As I was about to get annoyed by the 40th or so sneeze for the day, I stopped myself. And I thought of the refugees that are out there suffering. And so I said Alhamdullilah again for 42nd time today. And it made me think, It’s so easy to forget the countless blessings we have been given.

While we are here in our comfortable beds, there are millions of people over the world that are hungry, homeless, drug effected, that are in physical and emotional pain that we have been lucky enough not to experience. There are currently people out there that have fled their homes and are on overcrowded boats trying to get to safety. The things we take for granted.

There are people out there that are jobless and would do anything for $5, for clean drinking water, for a good nutritious meal. Yet here we are wasting water, complaining about our jobs and that our food is too cold or doesn’t have enough salt. The list goes on.

Complaining that our phones aren’t working properly or isn’t doing what we thought it would do. Put your first world problems aside once and for all and help out someone in need. When a situation breaks out, you often see Christians standing up for their people, Muslims standing up for their own people, Blacks standing up for themselves, etc. (Not every case obviously) What happened to humanity? We may come from different places, have different beliefs, ideas, feelings. That’s what makes us unique individuals. But we all have the same color blood and heart, shouldn’t that be enough? We are all humans, yet some animals have more compassion than us. Where is the love? ūüé∂

P.s. I’m not actually counting my sneezes..


Refusal of oppression

I must admit, in the first week or so I had doubts as to whether I made the right decision or not. I knew I did deep down, but something was trying to make me to feel otherwise. I thought it would take longer for me to get used to it (even though I wore it when I was younger), but it didn’t. Hamdullah, I never thought I’d find peace in wearing the hijab. People look at you as though you are oppressed. If only they knew opression is falling for the lies and being slaves to society’s standards. Dressing modestly is not opression, dressing half naked is. Not being able to walk out of the house without making sure that you’ll turn enough heads is oppression. Why? Because you have fallen into the traps of the media and the so called role models that don’t have self respect. The ones that have all their blemishes and ‘imperfections’ removed by photoshop by the very people making money off the half naked women. And unfortunately people fall for this and aim to be like that when it’s not even real, it’s make believe (but that’s another story).
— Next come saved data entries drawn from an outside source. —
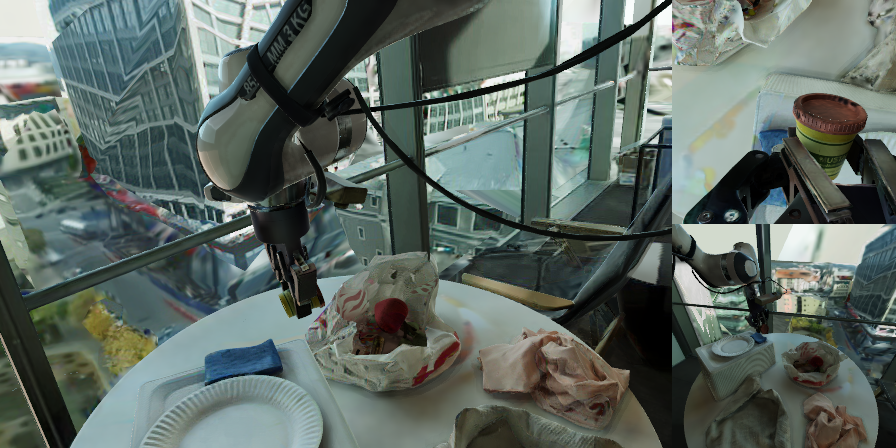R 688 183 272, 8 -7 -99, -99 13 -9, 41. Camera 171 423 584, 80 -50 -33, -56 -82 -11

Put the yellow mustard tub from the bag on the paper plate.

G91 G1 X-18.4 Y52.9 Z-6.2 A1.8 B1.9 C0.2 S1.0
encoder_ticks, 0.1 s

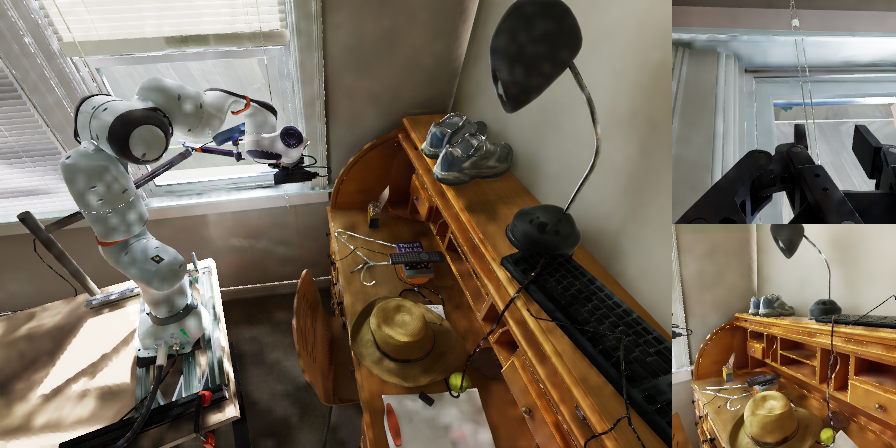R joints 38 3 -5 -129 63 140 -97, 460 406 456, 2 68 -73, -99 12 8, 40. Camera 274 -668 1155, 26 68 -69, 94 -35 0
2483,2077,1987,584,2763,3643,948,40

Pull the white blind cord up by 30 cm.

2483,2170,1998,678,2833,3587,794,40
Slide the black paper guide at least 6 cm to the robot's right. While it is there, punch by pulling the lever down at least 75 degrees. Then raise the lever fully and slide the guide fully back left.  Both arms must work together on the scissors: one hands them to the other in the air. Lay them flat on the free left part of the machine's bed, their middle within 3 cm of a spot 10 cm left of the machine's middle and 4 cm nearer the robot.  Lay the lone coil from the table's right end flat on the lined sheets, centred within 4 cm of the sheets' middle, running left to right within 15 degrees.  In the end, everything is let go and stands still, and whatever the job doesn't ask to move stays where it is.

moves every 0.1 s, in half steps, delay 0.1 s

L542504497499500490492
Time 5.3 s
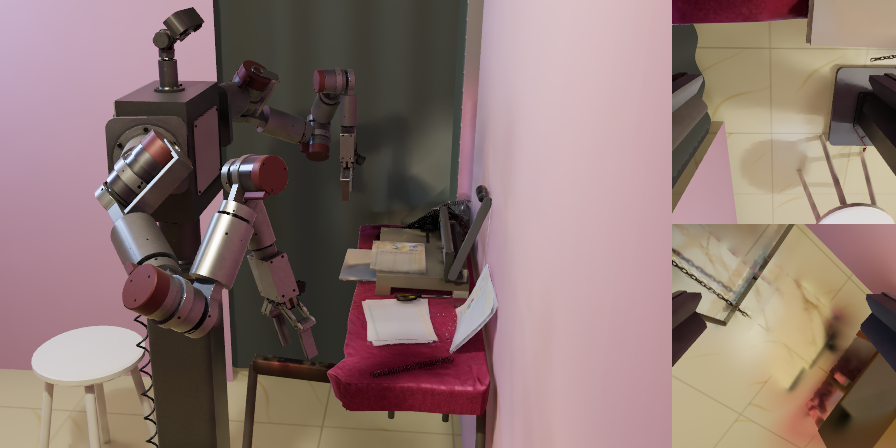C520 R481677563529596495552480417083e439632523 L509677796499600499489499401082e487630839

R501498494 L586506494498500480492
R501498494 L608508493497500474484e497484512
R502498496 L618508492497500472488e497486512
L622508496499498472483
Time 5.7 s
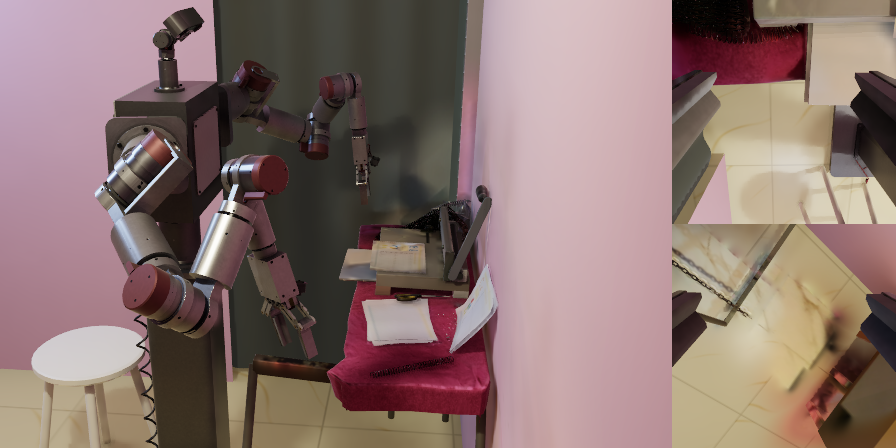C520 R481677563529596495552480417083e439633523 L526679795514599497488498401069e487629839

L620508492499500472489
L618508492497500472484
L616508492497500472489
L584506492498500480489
So, here’s my message to society. Screw you and your ‘beauty’ standards. With this hijab, I refuse to be judged by my physical appearance. I refuse to share my body with the rest of the world. I refuse to be oppressed. I demand respect. I demand to be spoken to with sincerity. I demand that my level of worth is not based on outter beauty but by intelligence, loyalty, and integrity.
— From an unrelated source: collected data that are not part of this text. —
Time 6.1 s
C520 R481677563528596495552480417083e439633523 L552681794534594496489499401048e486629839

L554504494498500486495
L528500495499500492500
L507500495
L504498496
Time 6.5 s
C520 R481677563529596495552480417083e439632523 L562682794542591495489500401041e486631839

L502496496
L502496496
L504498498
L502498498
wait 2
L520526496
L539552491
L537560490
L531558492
I think I speak of behalf of all sisters when I say that for me, the scarf on my head means that I am out of bounds, meaning that a male should not look at me and think that I can be taken advantage of or that I am ‘up for grabs’. It should match your clothing, making a statement of unavailability to the mans eye and mind.
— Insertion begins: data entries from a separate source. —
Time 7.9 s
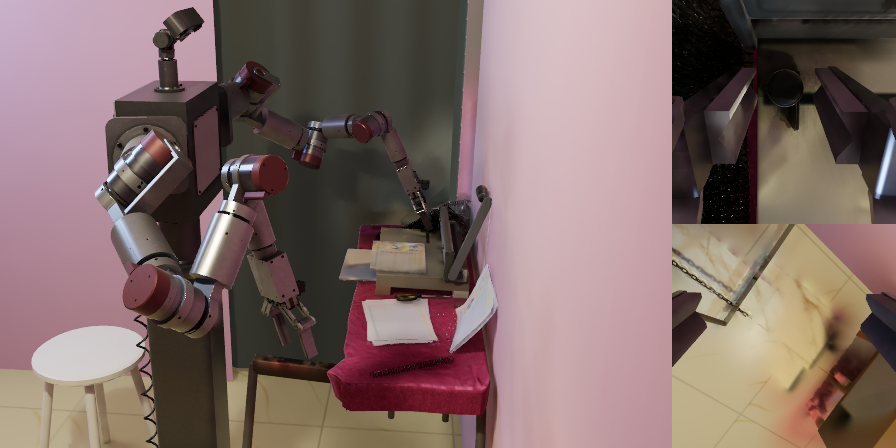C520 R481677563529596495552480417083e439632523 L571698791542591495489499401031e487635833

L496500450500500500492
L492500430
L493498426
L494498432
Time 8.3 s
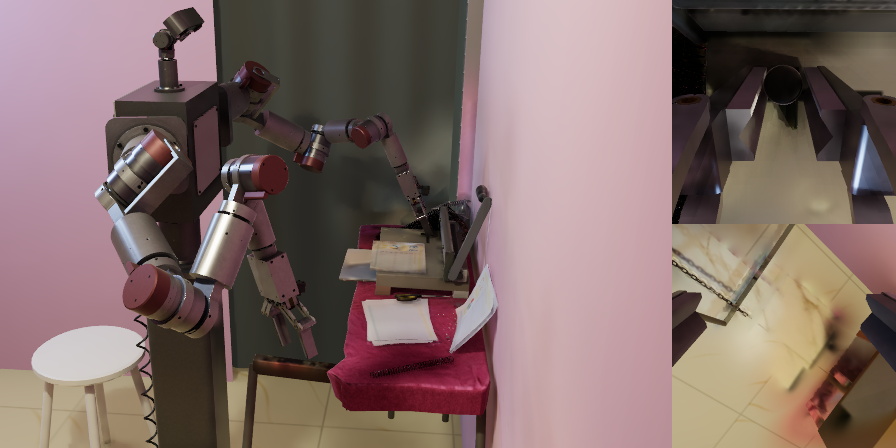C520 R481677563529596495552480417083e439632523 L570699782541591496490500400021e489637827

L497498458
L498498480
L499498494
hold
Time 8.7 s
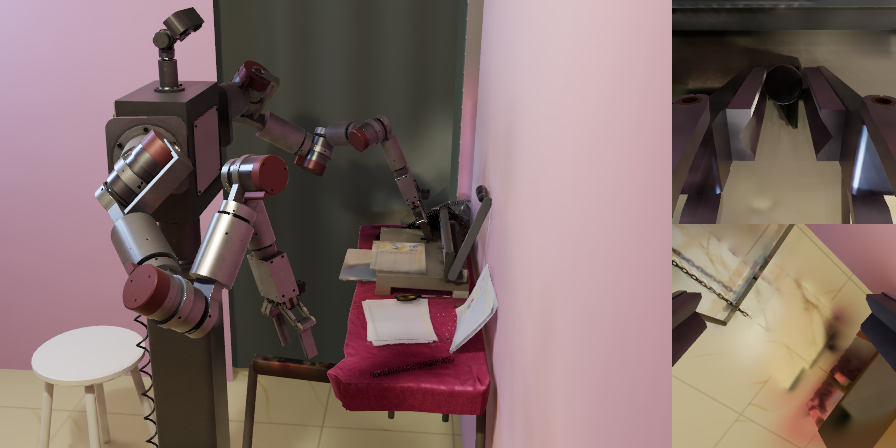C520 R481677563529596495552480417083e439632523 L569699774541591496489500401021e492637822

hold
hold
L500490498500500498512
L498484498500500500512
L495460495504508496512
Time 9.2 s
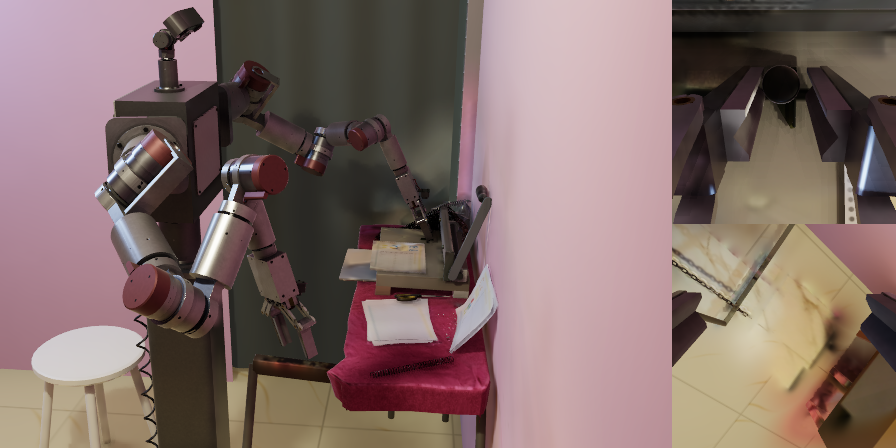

Sisters, take pride in your hijab. The first way to do that is to make sure your clothes complete/compliment what’s on your head. In shaa Allah, we can dress as modestly as possible. The second thing is to have remembrance of Allah. I say this because if I hadn’t kept on listening to lectures, particularly about hijab then I wouldn’t be in the state of peace that I am right now. I would be very confused as to why I put it on and kept on having doubts, because that is the trick of shaytaan. Just remember that imaan rises and falls, but remembrance is key. Assalamu Alaykum.

Two weeks in..

Yeah I’ve had a few weird looks. People do a double take ‘is that her?’ ‘She covered her head?’ ‘Wow she looks different’ ‘I wonder why, lets not ask and just awkwardly look instead…’ At work, at Uni, wherever it may be. At times I do feel people glancing at me and it gets uncomfortable, but its funny how most of the time I feel more confident. I don’t think I’m better than people or better than the sister that doesn’t cover, cause that was me 15 days ago.  Not cocky, but confident. Confident in the person that I am, confident at the fact that I’m being acknowledged for who I am rather than my ‘beauty’. Yeah people may argue that we aren’t defined by our physical beauty, but unfortunately we are. I hate to admit it, it is sad but it’s reality.

It feels good to be accepted and heard and I don’t need to flaunt my stuff for that. I thought I did, I used to love showing off what I had, but SubhanAllah as you get closer to Allah swt it annoys you that people look at you in that kind of way. Yes, it used to feel flattering that someone was ‘checking you out’ but as your deen strengthened, there was nothing liberating about it at all, in fact it felt quite derogatory.

Alhamdullilah, it’s been 2 weeks and I couldn’t be happier that I didn’t delay this any further.